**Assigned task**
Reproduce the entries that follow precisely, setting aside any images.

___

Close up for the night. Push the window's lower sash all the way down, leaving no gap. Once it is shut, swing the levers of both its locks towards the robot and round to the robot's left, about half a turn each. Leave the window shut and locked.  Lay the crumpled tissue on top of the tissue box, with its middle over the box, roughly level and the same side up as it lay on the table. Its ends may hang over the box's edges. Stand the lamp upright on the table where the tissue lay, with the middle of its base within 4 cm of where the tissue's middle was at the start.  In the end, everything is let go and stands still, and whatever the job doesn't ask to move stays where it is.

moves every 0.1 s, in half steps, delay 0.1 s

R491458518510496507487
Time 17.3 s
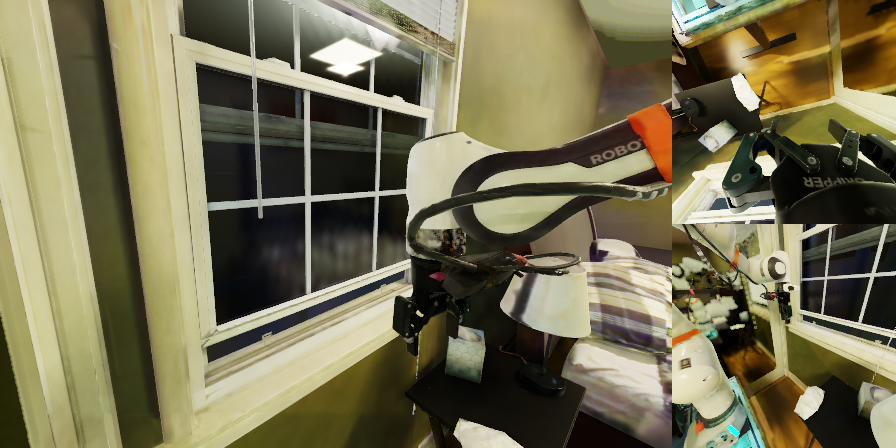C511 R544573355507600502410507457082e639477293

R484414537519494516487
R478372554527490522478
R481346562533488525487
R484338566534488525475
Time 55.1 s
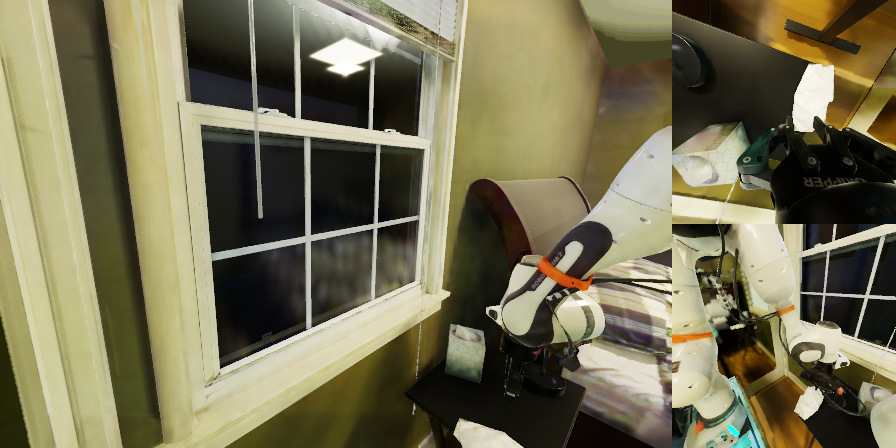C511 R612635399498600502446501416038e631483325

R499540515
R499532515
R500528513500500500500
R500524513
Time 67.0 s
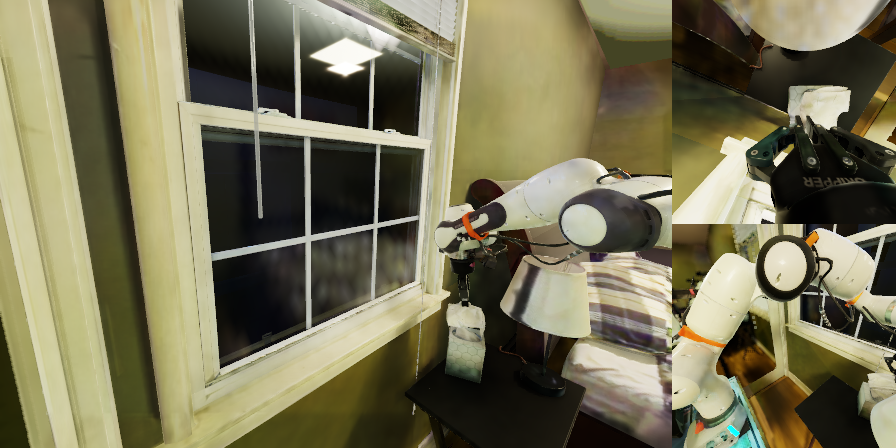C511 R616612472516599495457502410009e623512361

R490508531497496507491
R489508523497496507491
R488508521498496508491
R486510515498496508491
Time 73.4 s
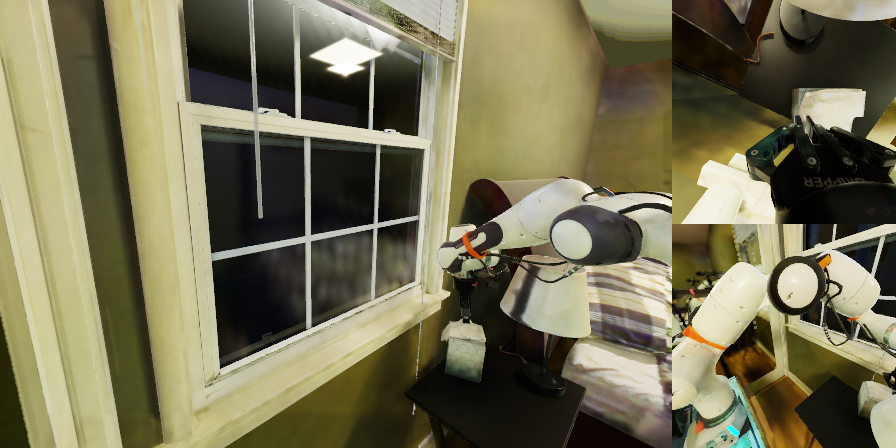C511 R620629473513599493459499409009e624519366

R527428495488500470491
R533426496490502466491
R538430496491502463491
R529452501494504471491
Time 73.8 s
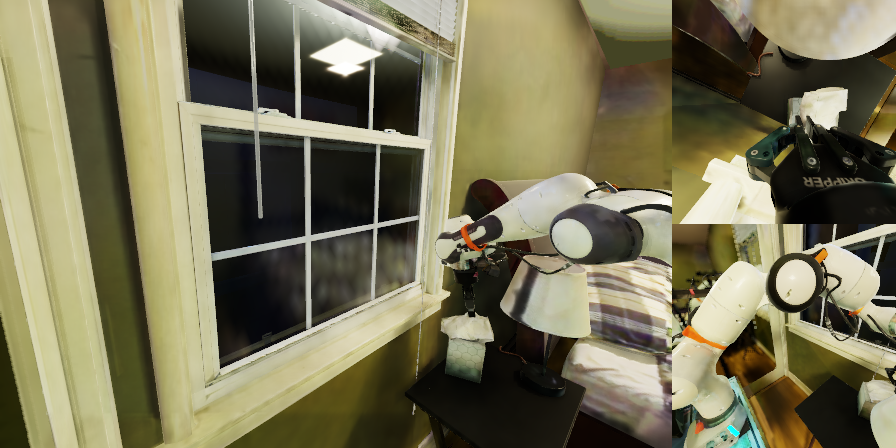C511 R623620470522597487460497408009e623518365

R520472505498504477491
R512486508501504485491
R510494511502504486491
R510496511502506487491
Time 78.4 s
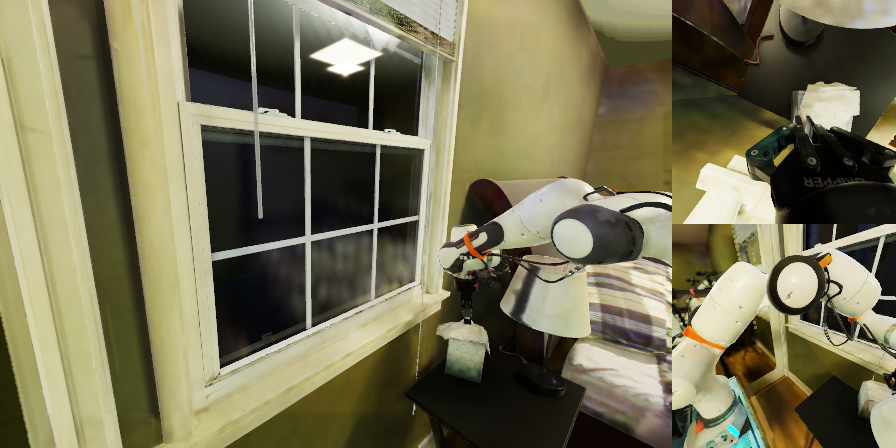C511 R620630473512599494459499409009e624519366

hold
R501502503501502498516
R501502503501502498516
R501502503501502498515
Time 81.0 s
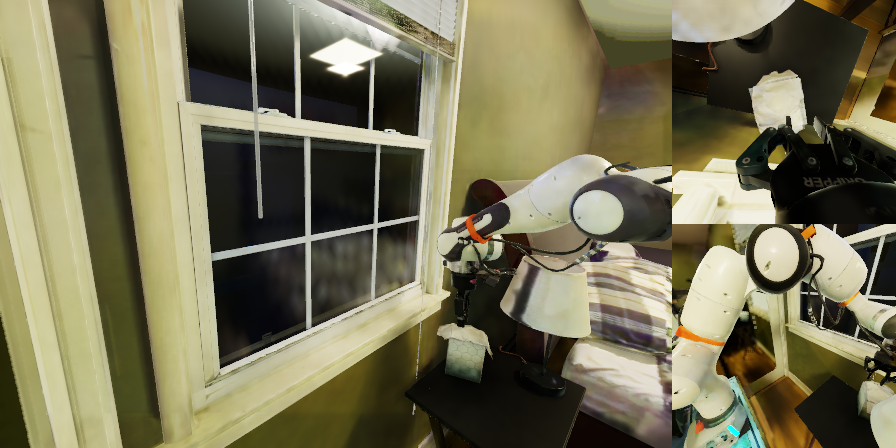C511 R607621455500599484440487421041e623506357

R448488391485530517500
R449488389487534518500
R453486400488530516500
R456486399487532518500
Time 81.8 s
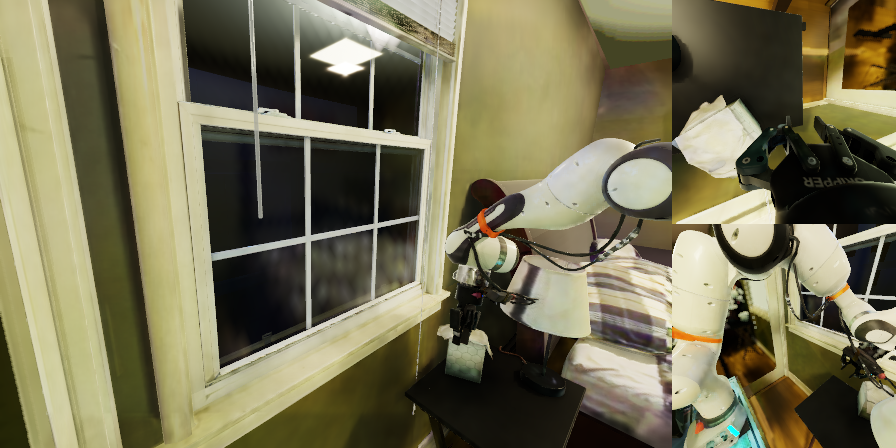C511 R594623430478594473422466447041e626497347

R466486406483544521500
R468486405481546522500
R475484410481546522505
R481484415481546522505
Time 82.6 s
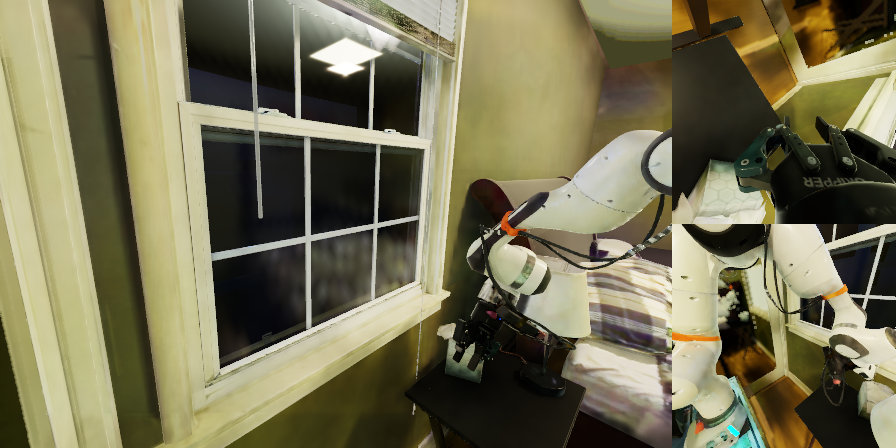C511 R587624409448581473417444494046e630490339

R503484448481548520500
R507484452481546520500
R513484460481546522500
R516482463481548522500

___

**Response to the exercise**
Close up for the night. Push the window's lower sash all the way down, leaving no gap. Once it is shut, swing the levers of both its locks towards the robot and round to the robot's left, about half a turn each. Leave the window shut and locked.  Lay the crumpled tissue on top of the tissue box, with its middle over the box, roughly level and the same side up as it lay on the table. Its ends may hang over the box's edges. Stand the lamp upright on the table where the tissue lay, with the middle of its base within 4 cm of where the tissue's middle was at the start.  In the end, everything is let go and stands still, and whatever the job doesn't ask to move stays where it is.

moves every 0.1 s, in half steps, delay 0.1 s

R491458518510496507487
Time 17.3 s
C511 R544573355507600502410507457082e639477293

R484414537519494516487
R478372554527490522478
R481346562533488525487
R484338566534488525475
Time 55.1 s
C511 R612635399498600502446501416038e631483325

R499540515
R499532515
R500528513500500500500
R500524513
Time 67.0 s
C511 R616612472516599495457502410009e623512361

R490508531497496507491
R489508523497496507491
R488508521498496508491
R486510515498496508491
Time 73.4 s
C511 R620629473513599493459499409009e624519366

R527428495488500470491
R533426496490502466491
R538430496491502463491
R529452501494504471491
Time 73.8 s
C511 R623620470522597487460497408009e623518365

R520472505498504477491
R512486508501504485491
R510494511502504486491
R510496511502506487491
Time 78.4 s
C511 R620630473512599494459499409009e624519366

hold
R501502503501502498516
R501502503501502498516
R501502503501502498515
Time 81.0 s
C511 R607621455500599484440487421041e623506357

R448488391485530517500
R449488389487534518500
R453486400488530516500
R456486399487532518500
Time 81.8 s
C511 R594623430478594473422466447041e626497347

R466486406483544521500
R468486405481546522500
R475484410481546522505
R481484415481546522505
Time 82.6 s
C511 R587624409448581473417444494046e630490339

R503484448481548520500
R507484452481546520500
R513484460481546522500
R516482463481548522500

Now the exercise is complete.